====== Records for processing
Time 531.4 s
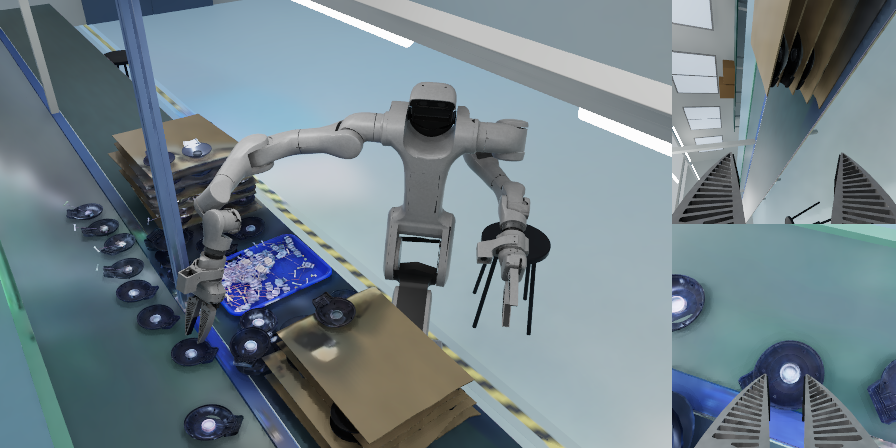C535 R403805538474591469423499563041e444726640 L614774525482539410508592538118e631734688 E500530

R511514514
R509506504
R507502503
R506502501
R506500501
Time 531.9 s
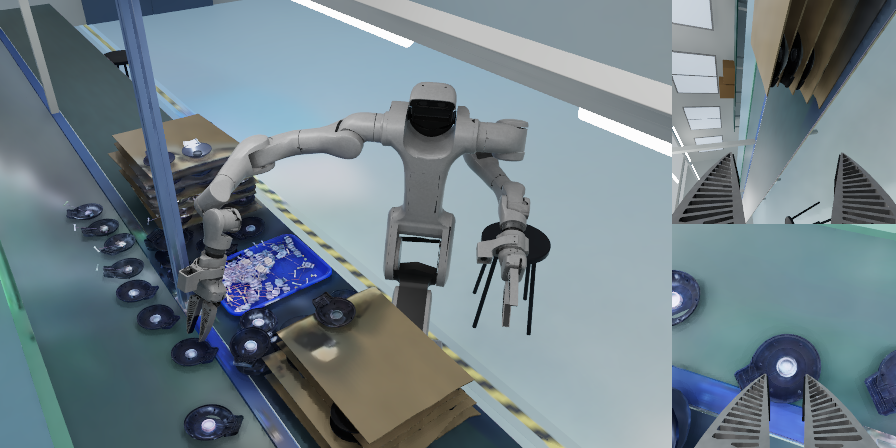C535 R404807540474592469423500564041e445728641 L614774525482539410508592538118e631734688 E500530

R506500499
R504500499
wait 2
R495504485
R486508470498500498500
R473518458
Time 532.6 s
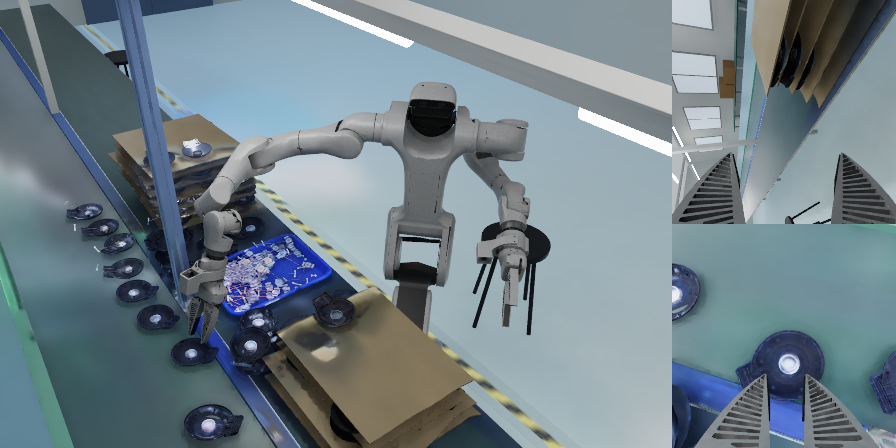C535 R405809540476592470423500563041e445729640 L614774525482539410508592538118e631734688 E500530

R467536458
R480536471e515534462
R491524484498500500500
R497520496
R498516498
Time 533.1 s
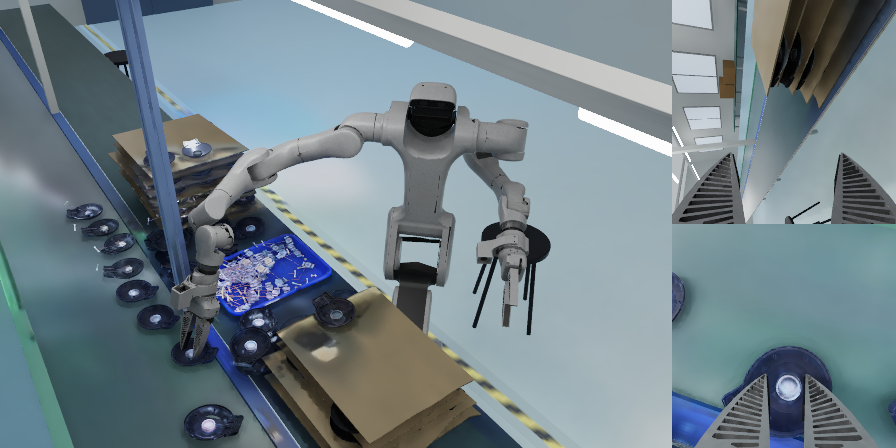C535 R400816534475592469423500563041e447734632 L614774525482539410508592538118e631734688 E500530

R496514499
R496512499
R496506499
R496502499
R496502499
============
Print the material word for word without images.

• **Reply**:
Time 531.4 s
C535 R403805538474591469423499563041e444726640 L614774525482539410508592538118e631734688 E500530

R511514514
R509506504
R507502503
R506502501
R506500501
Time 531.9 s
C535 R404807540474592469423500564041e445728641 L614774525482539410508592538118e631734688 E500530

R506500499
R504500499
wait 2
R495504485
R486508470498500498500
R473518458
Time 532.6 s
C535 R405809540476592470423500563041e445729640 L614774525482539410508592538118e631734688 E500530

R467536458
R480536471e515534462
R491524484498500500500
R497520496
R498516498
Time 533.1 s
C535 R400816534475592469423500563041e447734632 L614774525482539410508592538118e631734688 E500530

R496514499
R496512499
R496506499
R496502499
R496502499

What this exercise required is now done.